Hello
My question is about single-cell rnaseq, but I believe people with experience with bulk RNA-seq might also be able to answer this.
I aligned a few single cell datasets with cellranger, but when I checked the results, it seems that although most reads aligned to to the genome (only half with high confidence), only 40% of the reads aligned with the transcriptome. Here is an example of one of the outputs:
Reads Mapped to Genome 96.6%
Reads Mapped Confidently to Genome 54.6%
Reads Mapped Confidently to Intergenic Regions 8.5%
Reads Mapped Confidently to Intronic Regions 0.2%
Reads Mapped Confidently to Exonic Regions 46.0%
Reads Mapped Confidently to Transcriptome 45.3%
Reads Mapped Antisense to Gene 0.4%
I am not sure what to think about this. Could this be a sign of low integrity of the reads? My hypothesis is that this if there is degradation in the sample, it could have not aligned as a trasncript, but it shouldn't have any problem aligning with the genome. Another hypothesis is that the sample was contaminated with genomic DNA. I am, however, not even sure if these results are normal.
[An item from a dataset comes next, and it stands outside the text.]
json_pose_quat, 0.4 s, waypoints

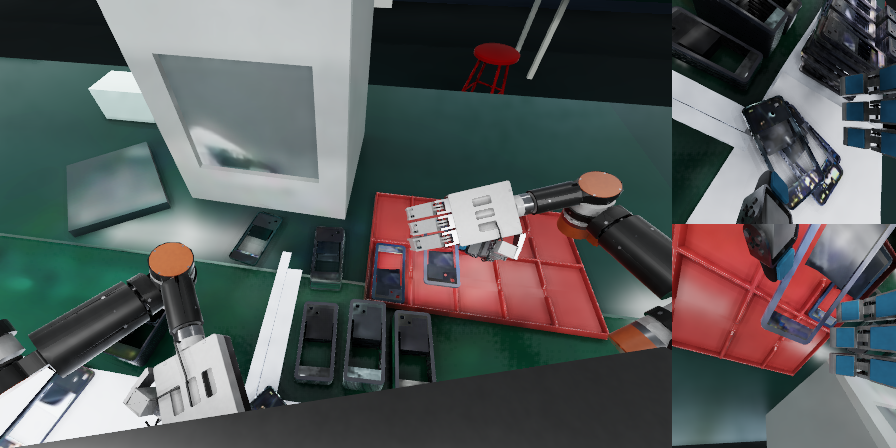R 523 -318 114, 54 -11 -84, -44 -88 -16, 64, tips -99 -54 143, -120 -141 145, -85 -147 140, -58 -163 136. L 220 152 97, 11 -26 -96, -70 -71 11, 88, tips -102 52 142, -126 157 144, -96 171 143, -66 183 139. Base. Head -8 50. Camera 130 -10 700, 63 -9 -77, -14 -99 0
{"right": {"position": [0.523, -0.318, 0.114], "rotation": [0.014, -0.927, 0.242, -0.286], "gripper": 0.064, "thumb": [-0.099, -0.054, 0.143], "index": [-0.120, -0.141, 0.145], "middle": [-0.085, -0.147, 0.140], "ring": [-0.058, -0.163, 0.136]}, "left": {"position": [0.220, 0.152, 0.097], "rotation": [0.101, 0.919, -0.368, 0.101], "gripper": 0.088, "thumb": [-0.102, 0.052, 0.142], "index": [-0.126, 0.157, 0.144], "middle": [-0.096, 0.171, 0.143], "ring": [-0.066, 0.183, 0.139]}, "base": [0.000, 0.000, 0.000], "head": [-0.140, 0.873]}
Is that so bad? I have had data of (what I think) good quality with similar mapping rates, though I used Alevin and not CellRanger. Others may comment as well, but I would not get too much of a headache here, just continue and check whether data are ok and can be analysed. Check the usual QC metrics and if you get cluster separation matching biological expectations. See whether you get the usual amount of genes detected per cell (that obviously depends on the celltype, but very generally, like 1000 per cell and more).